Fortunately, shutdown won’t close state parks | Some perspective

Many “non-essential” government agencies and programs temporarily got the boot Tuesday after Congress refused to reach a budget agreement, forcing our country into a government shutdown.

On Whidbey Island we lost service personnel at Whidbey Island Naval Air Station, who are forced into furlough for an unknown amount of time and two employees were furloughed at Ebey’s Landing National Historical Reserve.

Fortunately the reserve office is still operating. Because of its partnership with the trust board, grants and projects headed by the trust will still continue.

However, projects headed nationally, like Ferry House work, are discontinued for the time being.

All 401 National Park Service sites are closed across the country, including Washington’s Mount Rainier National Park, Olympic National Park, Mount St. Helens National Monument and North Cascades National Park, as well as smaller units in the San Juan Islands and elsewhere. National Wildlife Refuges will also be closed.

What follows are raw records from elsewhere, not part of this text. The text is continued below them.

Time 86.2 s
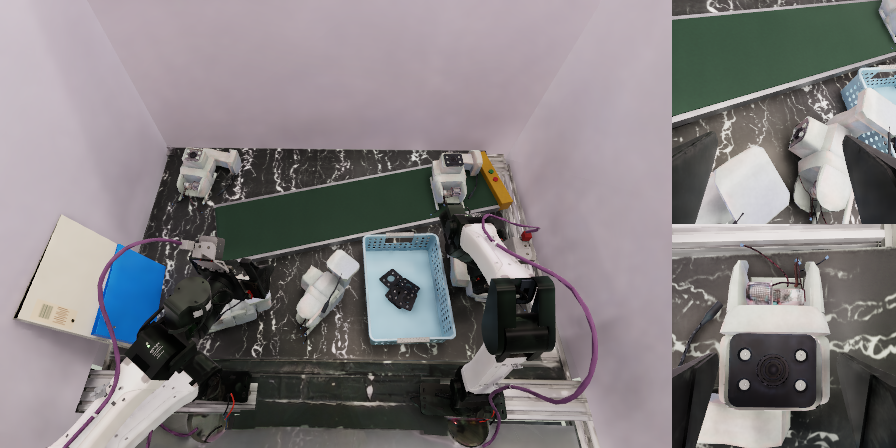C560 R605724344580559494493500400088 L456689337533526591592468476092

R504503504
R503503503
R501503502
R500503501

According to the Washington Trail Association, all visitor centers and facilities are closed, people already in campgrounds or overnight facilities were given 48 hours to leave.  All permits for backcountry camping and climbing were rescinded and no new permits are being issued.

All National Park Service websites were also taken offline, and staff have stopped posting to social media streams.

With all this national turmoil, there are some positives to consider.

The shutdown does not impact Whidbey’s five state parks.

Visitors can still continue to use the parks, a draw for many to the island, with their Discover Passes, of course.

So as the weather changes and fall starts encroaching into the landscape, visitors and residents can still retreat into the landscape that makes Whidbey Island so appealing to so many.



Megan Hansen is editor of The Whidbey Examiner.